As such, she can fly her appointments to LA, outfit her home with Toto toilets and, most importantly, approach dating like a ‘financially independent divorced mother’. For most women, partnership is as much an economic institution as it is a romantic one. For Wong, dating is purely about her own desires, a mentality that most of her fellow civilians will view as aspirational escapism rather than a realistic model.

“Don Wong,” her 2022 special, showed a similar level of bravado. Of all the taboos Wong breaks, from discovering the gory truth about breastfeeding to working in blue while visibly pregnant, the unapologetic embrace of her own success is perhaps the most challenging of all to social norms. In “Don Wong,” in which Wong shared his thoughts on the secrets of a healthy marriage, this attitude flirted with complacency. And in “Single Lady,” Wong is still far from vulnerable: She opens the special by admitting that the publicity surrounding her divorce embarrassed her, but she closes the special by emphasizing that she is best friends with her co-parent and ex. The reasons for the end of the marriage are never discussed.

From her new vantage point, however, Wong’s confidence has a more challenging cast. When she dumps an affair, she is more interested in obtaining material than in controlling her date’s feelings; When admirers shower her with gifts, she has no qualms about accepting the free swag, whether or not she plans to actually date the sender.

One of the special’s few false notes is Wong’s repeated self-identification as “a kind of 6,” as opposed to the 10 men her age after the last time she navigated single life. To her credit and our pleasure, Wong is clearly neither average looking nor particularly gentle with others. One of the best bits of “Single Lady” is when she expresses naked condescension toward insecure male comedians and the younger women she has to babysit at various dinner parties. It’s not very sisterly of Wong to mock “Insta cover,” but it is a true expression of some less-than-PC feelings.

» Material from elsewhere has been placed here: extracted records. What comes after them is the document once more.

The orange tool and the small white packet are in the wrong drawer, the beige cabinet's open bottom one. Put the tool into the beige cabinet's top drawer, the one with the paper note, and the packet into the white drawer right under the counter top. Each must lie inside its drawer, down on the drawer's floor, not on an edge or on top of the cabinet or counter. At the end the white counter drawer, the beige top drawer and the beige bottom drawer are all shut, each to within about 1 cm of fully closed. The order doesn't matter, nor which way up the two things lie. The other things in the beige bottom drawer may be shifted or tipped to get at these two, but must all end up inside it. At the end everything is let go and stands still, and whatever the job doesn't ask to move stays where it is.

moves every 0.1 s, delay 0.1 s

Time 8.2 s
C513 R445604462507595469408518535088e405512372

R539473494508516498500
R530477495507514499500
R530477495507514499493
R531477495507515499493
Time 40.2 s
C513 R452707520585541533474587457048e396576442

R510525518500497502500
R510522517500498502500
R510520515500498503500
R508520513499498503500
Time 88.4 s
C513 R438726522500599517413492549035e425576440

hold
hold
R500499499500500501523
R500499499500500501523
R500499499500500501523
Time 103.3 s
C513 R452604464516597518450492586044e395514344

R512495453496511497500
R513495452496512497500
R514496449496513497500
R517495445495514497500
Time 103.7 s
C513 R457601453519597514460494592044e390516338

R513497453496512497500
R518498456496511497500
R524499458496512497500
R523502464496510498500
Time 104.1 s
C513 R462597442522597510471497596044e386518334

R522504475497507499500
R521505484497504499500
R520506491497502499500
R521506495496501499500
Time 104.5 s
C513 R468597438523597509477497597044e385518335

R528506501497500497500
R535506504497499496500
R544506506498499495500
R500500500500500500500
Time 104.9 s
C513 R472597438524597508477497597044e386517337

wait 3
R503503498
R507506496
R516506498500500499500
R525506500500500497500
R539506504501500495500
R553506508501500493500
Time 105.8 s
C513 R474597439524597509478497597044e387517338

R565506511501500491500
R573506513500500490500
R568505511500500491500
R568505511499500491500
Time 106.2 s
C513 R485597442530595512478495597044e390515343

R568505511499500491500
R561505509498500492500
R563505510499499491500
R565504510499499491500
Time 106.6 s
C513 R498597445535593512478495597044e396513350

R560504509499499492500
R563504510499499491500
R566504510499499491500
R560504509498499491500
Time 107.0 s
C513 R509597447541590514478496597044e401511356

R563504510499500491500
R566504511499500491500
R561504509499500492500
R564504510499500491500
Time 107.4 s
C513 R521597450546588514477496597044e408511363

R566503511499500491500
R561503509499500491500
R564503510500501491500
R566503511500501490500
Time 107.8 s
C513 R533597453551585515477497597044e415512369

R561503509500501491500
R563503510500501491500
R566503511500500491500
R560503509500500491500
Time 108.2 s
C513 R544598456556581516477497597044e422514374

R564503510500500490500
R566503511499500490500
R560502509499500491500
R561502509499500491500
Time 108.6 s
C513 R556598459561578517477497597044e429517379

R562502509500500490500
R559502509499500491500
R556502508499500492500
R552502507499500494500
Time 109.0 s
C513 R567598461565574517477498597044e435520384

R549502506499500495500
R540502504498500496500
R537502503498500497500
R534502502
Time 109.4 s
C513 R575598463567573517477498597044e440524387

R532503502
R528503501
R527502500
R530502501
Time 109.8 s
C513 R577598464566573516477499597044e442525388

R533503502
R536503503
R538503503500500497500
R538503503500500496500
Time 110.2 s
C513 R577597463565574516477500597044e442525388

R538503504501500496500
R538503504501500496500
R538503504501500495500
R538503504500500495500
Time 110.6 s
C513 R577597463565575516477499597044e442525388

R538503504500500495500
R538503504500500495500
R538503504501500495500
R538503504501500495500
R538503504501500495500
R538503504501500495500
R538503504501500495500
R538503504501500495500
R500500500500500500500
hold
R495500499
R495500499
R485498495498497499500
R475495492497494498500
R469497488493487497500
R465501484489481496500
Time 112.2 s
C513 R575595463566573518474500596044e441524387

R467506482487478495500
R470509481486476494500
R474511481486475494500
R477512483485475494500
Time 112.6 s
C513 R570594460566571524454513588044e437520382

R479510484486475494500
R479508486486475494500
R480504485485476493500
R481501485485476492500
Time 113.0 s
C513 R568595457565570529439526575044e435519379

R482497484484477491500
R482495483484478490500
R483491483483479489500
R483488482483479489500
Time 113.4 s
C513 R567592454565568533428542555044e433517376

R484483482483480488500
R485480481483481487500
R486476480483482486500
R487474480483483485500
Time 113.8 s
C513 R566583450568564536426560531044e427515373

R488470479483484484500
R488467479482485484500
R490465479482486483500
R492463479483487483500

Wong’s fans already know that the title “Single Lady” is a misnomer. Since last year, the comic character has been in a public relationship with Bill Hader, a relationship she alludes to throughout the hour without mentioning her new partner by name. (She specifies that she can only spend serious time with a divorced father because she needs a man who comes “screamed in advance.”) This development gives Wong a nice ending and allows her to frame her exploration as a closed, finite chapter. she can synthesize in her act. Despite such broad statements as ‘for women, 40 is the golden age – for divorce’, it is clear that Wong’s last two years were as special as her talents. Not all divorcees will be as sought after as Wong is in the immediate aftermath, and almost none will turn their story into one as entertaining. “Single Lady” is far from an instruction manual, but it is a compelling testimony.